The subway is my living room. I sit next to a woman doing her makeup, wait for a train alongside a man clipping his fingernails. As we ride, ladies take off their shoes and plunge their hands toward the soles as their fingers search for that one irritating lonesome pebble or piece of lint.
One day, a large man sits next to me, his thigh touching my thigh. “Would you like a fig?” he looks past me and asks the man to my left. The other man shakes his head and reveals a quiet grin of confusion. I look down and see that the large man has a branch of dried, brown, prune-like fruits dangling on a diagonal off a vine, like the veins on a leaf.
“Those are dates,” I offer. The man looks at me with surprise then down to the fruit.
“Are you sure?” he asks.
“I’m sure,” I confirm. I notice that below his wreath of dates is a box of date-filled cookies, the cover showing yellow round biscuits surrounded by the wrinkled fruit.
“See?” I say, motioning to the package.
He smiles and cries out in shock. “It is a date! I should know that,” he declares. “I’m a food writer.”
“Really?” I ask.
“Well I didn’t get this figure from nothing,” he says, running his hands down and under his rotund belly. From there the conversation continues. I learn his professional history. He is currently a minister, slash food writer; formerly a basketball player, slash hip-hop artist. “Google me,” he insists.
Another day, a smaller man sits beside me after bounding through the doors at Twenty-Third Street. He ruffles with a plastic bag between his feet.
“You know, I just bought this cologne and I don’t know if it’s any good. I drive a cab, so I always want to smell good,” he begins to tell me, without introduction. He pulls out a still-plastic wrapped brand name cologne I have now forgotten. He looks to me for approval. I shrug. I tell him I don’t know it.
He unwraps the box and pulls out the glass container, spritzing a small mist on himself. “What do you think?” He questions. His torso ends just inches below mine, so I can see most of his balding crown. Another passenger across from us looks on in amusement.
I lean to my left, nose bowing ever so slightly and I inhale. “You smell lovely,” I tell him.
The man nods, and satisfied, puts the cologne away. He thanks me for my input, and I can tell he feels better about his purchase. The next stop, I exit, saying a quick goodbye.
After Hurricane Sandy, my living room was dark. It was filled with water, and I imagined fish navigating its hallways, speeding past South Ferry along State and Pearl, the black and white mosaic of tree branches transformed to waving seaweed, bending with the rippling water. Even though I sat in my perfectly undamaged apartment, I still felt a small pang of loss. Not only of mobility and convenience, but of space, of refuge.

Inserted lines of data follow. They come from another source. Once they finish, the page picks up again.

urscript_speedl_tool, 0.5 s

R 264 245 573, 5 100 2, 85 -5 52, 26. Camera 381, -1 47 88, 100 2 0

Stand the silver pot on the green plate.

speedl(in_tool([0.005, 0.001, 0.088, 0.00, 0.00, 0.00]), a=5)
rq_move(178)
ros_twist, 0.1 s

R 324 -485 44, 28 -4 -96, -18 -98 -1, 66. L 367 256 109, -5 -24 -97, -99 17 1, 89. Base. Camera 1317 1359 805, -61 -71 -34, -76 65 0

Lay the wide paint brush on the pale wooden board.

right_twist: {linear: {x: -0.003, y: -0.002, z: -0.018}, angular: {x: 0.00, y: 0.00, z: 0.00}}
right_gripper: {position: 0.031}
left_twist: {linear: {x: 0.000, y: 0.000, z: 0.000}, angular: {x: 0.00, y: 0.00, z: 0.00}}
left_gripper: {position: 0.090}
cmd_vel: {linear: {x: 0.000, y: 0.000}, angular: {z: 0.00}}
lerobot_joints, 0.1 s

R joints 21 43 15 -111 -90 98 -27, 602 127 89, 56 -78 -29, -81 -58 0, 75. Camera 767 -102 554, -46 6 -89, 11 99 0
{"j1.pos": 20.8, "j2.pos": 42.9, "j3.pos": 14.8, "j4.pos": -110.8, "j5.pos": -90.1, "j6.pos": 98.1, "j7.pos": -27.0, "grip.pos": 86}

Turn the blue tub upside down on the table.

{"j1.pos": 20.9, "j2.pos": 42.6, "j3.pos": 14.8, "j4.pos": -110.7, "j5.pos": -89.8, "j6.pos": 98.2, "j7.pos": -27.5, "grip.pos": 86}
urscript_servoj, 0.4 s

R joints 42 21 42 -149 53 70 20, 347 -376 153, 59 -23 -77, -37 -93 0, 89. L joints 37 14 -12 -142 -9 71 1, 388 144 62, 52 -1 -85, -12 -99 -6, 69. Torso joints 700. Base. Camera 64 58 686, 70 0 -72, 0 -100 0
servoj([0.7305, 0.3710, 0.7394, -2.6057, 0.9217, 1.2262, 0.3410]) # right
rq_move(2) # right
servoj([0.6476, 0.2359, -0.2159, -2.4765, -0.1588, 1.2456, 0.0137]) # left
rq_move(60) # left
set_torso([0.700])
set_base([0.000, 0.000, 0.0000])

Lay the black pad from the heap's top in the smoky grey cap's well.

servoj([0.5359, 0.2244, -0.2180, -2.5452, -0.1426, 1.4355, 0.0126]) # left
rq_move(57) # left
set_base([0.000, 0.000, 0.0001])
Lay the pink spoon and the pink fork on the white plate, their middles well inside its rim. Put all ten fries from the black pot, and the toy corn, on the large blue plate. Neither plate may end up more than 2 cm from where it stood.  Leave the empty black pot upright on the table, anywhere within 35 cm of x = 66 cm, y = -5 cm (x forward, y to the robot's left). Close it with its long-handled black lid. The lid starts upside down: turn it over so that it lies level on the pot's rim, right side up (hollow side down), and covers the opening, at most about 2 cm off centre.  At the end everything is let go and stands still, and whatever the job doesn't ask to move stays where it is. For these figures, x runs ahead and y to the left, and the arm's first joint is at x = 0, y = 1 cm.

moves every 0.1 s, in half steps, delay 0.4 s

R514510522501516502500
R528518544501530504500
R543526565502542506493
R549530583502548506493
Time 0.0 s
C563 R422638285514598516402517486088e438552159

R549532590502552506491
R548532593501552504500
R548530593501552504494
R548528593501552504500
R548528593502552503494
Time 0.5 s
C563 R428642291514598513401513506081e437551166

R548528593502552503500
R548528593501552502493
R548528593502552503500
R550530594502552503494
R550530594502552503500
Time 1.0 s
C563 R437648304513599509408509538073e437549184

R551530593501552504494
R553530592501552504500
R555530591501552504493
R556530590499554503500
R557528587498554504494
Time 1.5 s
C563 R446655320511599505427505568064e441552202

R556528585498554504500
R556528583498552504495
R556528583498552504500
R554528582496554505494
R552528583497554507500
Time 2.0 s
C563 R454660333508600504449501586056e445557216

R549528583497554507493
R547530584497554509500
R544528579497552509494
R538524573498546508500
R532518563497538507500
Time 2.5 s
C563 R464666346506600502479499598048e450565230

Spotted, molding, chipping walls; plastic bottle, potato chip bag, and rodent accessorized rails; piquant whiffs of urine or vomit that are not all too uncommon. But everyone in the subway experiences the same sensory assaults. As travelers, we are in it together. Like the funky odor the family car often takes on. It’s a familiar stink, a familiar rocking and squealing of motion.
I was relieved when I could finally return again, bounding down the steps at Seventh Avenue in Brooklyn, book in hand, ready to enjoy my half-hour ride, my productive time of underground commuting. It was like someone was handing me a ticket home. Like tasting my mother’s chocolate cake after one too many months without it. It was back. My living room, restored.